Growing up in a Cabo Verdean household, I have great memories of food and music being a key player in every gathering. The smell of pastels, bacalha and chickpeas, mandioca (yucca), and linguica are still some of my favorite memory triggers. What are some of your favorites? Transport me back to a time growing up. What is cooking in the kitchen and what music is being played?
Whenever I was feeling homesick back in college in Florida, I would start cooking all the foods of my childhood: tuna with rice, canja, etc. I would put on Cape Verdean music and start cooking…Back in the day, you know, my grandma’s (Vovo) house was like daycare. I have vivid memories of playing in the quiintal (backyard) with my cousins, being excited about her doce de leite. Music was always part of that…it just takes me back.
James-Beard award winning Chef Aarón Sánchez said you had a strong personality with “a lot of gravitas”. Do you feel you thrive on those traits in the kitchen?

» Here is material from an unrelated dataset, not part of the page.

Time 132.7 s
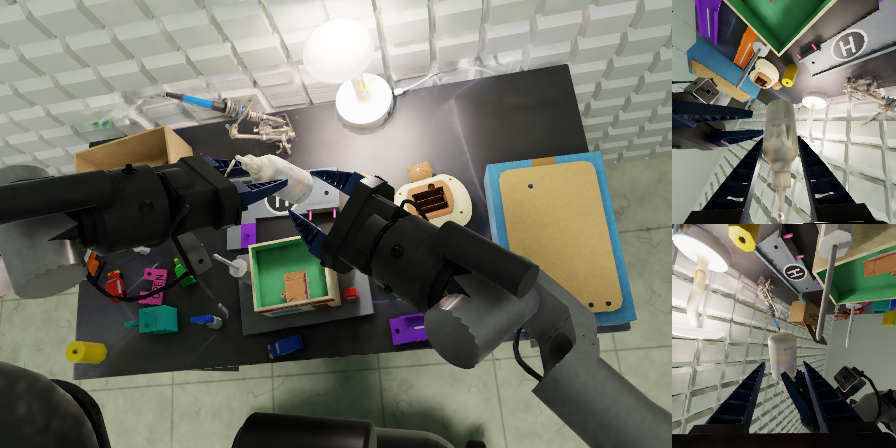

You are playing a game…this is a competition. When someone needed to step up, I did. There is a difference between leading and feeling like you have to lead.
We Cabo Verdeans come from agricultural backgrounds and make the most of what fresh produce, fish, and fruit that we have on our respective islands. Which island/islands were your parents from and how do shop for local produce now that you are in Somerville?
My parents were Fogo. My mother came to America when she was 14 and I got to go to Cabo Verde once when I was 15. I saw Cesaria (a legendary Cabo Verdean singer) at the airport. I was so excited and star struck. I thought it was really cool. Much respect, you know?
I am really fortunate to live in a great part of Somerville near Union Square where I can walk to farmer’s markets! My fiance’ signed us up for a farm share which we pick up every Wednesday and it is great way to discover new vegetables as well, like kohlrabi. Cambridge and Somerville are great. I can get seafood straight from the dock from the seafood market…just really great stuff.
With your time as a substitute teacher, do you feel your teaching comes out while rooting for other contestants? I heard you encouragingly say “pay attention” to two of your competitors during a challenge from Chef Ramsey.
Haha…yes, I did. You know, we really wanted to see each other at our best. And you know, we also really wanted to push each other so we could meet each other in competition at our best.
How do you set the scene in your own kitchen now? Does music play a role or do you focus solely on the dish with no distraction?
I love having music in the background. It brings back memories for that are really special. It is not a distraction for me. It is my heart.
I wanted to send blessings to you, your fiance’ and your new baby! How do you foresee sharing your love of cooking with your son?
My son is eating solid foods now and those food are made by me. I am not going to feed him something I would not eat myself. I see cooking as a gift you can give to your child and I look forward to sharing that with him.
Ok – last question…every Cabo Verdean asks this each other. This is a funny debate in our culture for our special dish…Do you call it Cachupa or manchupa?
Oh, definitely Cachupa!
I want to wish “The Lion Chef” an official congrats on his recent marriage! I can’t wait to see what the future has in store for you!